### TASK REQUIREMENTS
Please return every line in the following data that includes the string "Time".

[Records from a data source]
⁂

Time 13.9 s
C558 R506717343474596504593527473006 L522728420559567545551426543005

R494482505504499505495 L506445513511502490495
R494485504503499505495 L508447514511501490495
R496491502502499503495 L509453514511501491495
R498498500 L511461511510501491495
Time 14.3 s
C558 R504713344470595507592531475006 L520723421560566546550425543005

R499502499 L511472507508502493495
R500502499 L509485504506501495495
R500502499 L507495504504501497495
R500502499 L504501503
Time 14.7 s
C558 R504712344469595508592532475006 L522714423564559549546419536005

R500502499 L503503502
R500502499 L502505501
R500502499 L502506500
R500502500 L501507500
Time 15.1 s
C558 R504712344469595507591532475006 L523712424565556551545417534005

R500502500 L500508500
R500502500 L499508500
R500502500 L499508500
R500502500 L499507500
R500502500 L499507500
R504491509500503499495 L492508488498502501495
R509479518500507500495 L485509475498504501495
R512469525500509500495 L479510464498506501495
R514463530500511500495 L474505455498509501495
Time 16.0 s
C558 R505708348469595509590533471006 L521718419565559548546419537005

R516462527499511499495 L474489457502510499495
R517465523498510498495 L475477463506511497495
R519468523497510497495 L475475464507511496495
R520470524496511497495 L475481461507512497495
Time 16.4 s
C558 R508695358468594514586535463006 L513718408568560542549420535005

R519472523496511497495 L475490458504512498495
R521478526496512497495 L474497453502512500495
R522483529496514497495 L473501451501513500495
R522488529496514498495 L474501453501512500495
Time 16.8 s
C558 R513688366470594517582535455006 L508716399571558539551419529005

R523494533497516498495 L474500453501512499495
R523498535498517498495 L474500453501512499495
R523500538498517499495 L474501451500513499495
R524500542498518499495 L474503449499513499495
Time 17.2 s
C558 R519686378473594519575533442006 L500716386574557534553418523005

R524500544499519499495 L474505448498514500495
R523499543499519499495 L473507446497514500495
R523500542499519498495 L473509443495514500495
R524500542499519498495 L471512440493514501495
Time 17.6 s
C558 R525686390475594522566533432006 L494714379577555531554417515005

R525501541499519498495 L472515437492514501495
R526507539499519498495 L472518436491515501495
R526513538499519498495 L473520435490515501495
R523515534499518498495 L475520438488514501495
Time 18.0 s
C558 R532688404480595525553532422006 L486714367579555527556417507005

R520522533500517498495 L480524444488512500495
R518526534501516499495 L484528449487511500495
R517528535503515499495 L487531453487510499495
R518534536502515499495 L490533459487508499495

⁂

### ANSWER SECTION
Time 13.9 s
Time 14.3 s
Time 14.7 s
Time 15.1 s
Time 16.0 s
Time 16.4 s
Time 16.8 s
Time 17.2 s
Time 17.6 s
Time 18.0 s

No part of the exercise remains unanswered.